What Does This Code Do?

This rotates the list to the right by `n` positions.

Breaking it Down Step by Step:

`lst[-n:]` → Slices the last `n` elements of the list.

`lst[:-n]` → Slices the list excluding the last `n` elements.

`lst[-n:] + lst[:-n]` → Concatenates both slices, effectively rotating the list.

Example Execution:

lst = [1, 2, 3, 4, 5]
n = 2

lst[-2:] → lst[-2:] = [4, 5] (Last 2 elements)
lst[:-2] → lst[:-2] = [1, 2, 3] (Remaining elements)

Final Output:

[4, 5, 1, 2, 3]

This shifts the list to the right by 2 places.

For n = 3:

lst = [1, 2, 3, 4, 5]
n = 3
print(lst[-3:] + lst[:-3])

lst[-3:] = [3, 4, 5]
lst[:-3] = [1, 2]
Final result → [3, 4, 5, 1, 2]

Day - 30
Question30-1:
Merge Two Dictionaries with Summed Values for Duplicates
Solution:
from collections import Counter
print(dict(Counter({'a': 2, 'b': 3}) + Counter({'b': 4, 'c': 5})))

Output:

{'a': 2, 'b': 7,'c':5}

Explanation:

Creating Two Counter Objects
```
Counter({'a': 2, 'b': 3})  # First Counter
Counter({'b': 4, 'c': 5})  # Second Counter
```
These represent dictionaries where the keys are characters, and values are their counts.
Adding Two Counter Objects (+ Operator)
- Counter supports element-wise addition:
```
Counter({'a': 2, 'b': 3}) + Counter({'b': 4, 'c': 5})
```
- For keys present in both Counters, their values are added together.
- For unique keys, the values remain as they are.
Calculation:
- 'a': 2 (only in the first counter)
- 'b': 3 (from first) + 4 (from second) = 7
- 'c': 5 (only in the second counter)
Resulting Counter:
```
Counter({'b': 7, 'a': 2, 'c': 5})
```

Converting Counter to dict

dict(Counter({'b': 7, 'a': 2, 'c': 5}))

Converts it back to a regular dictionary:

{'a': 2, 'b': 7, 'c': 5}

Question30-2:

Find the Most Frequent Word in a Sentence
Solution:
print(max(set(words := "Follow python buzz for more python content ".split()), key=words.count))
Output:

python

Explanation:

Using the Walrus Operator (:=)

words := "Follow python buzz for more python content ".split()

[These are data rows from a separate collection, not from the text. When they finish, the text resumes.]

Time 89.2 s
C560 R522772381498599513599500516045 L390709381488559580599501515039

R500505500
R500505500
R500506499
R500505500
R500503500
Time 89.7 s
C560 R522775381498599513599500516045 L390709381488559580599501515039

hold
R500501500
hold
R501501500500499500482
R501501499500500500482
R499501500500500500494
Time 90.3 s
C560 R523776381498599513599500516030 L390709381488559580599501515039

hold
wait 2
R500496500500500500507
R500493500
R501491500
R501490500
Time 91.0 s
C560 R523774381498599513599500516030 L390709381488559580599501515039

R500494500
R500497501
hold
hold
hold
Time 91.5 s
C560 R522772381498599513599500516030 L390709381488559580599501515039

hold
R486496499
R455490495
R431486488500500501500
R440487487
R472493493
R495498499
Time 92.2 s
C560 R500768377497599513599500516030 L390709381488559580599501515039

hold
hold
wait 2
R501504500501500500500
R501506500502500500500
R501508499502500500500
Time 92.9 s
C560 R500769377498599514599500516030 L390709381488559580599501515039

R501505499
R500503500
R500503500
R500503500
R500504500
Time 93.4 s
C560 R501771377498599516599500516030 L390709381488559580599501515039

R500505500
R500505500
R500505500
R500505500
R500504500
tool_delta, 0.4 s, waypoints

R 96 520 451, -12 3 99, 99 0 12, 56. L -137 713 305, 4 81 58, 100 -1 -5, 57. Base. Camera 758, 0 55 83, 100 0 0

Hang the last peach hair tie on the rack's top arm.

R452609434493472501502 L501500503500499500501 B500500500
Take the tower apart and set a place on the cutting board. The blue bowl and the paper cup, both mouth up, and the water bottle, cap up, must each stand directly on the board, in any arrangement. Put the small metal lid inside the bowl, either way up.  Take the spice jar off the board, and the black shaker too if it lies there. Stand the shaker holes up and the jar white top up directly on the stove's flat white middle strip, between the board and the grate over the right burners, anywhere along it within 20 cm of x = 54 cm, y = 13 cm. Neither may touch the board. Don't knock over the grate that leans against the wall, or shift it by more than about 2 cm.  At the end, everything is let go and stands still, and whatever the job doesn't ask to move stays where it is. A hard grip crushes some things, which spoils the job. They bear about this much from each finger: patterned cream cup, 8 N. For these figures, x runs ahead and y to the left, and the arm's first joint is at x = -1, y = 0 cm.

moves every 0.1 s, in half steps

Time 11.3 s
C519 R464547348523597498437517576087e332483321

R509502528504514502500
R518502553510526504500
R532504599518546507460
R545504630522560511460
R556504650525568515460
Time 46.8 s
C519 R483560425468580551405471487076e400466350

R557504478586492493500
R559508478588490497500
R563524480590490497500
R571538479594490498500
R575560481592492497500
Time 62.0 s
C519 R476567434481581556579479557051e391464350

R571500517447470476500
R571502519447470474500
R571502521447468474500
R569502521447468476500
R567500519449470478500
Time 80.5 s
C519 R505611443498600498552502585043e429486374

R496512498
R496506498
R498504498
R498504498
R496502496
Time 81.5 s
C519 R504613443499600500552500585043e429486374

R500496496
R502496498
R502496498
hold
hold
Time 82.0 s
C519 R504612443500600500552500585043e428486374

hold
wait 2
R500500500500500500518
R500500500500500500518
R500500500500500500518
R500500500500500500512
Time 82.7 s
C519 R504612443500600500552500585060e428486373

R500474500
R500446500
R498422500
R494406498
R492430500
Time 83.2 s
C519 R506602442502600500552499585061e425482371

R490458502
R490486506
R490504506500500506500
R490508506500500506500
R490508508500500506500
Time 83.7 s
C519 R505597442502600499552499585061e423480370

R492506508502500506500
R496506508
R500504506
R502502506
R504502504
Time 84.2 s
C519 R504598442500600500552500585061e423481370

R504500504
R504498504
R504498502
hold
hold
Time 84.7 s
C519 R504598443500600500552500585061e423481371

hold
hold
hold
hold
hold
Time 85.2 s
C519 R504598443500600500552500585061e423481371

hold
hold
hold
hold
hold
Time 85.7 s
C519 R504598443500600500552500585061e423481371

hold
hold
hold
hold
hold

This assigns the split words of the string to words:

words = ['Follow', 'python', 'buzz', 'for', 'more', 'python', 'content']

Converting List to a Set (set(words))
- This removes duplicate words and keeps only unique ones:
```
{'Follow', 'python', 'buzz', 'for', 'more', 'content'}
```
Finding the Most Frequent Word using max()
```
max(set(words), key=words.count)
```
- words.count(x) returns how many times x appears in words.
- max() picks the word with the highest count.

Execution Example:

words = ['Follow', 'python', 'buzz', 'for', 'more', 'python', 'content']

# Unique words:
unique_words = {'Follow', 'python', 'buzz', 'for', 'more', 'content'}

# Count occurrences:
'Follow'  -> 1
'python'  -> 2
'buzz'    -> 1
'for'     -> 1
'more'    -> 1
'content' -> 1

# The most frequent word is 'python' (appears twice).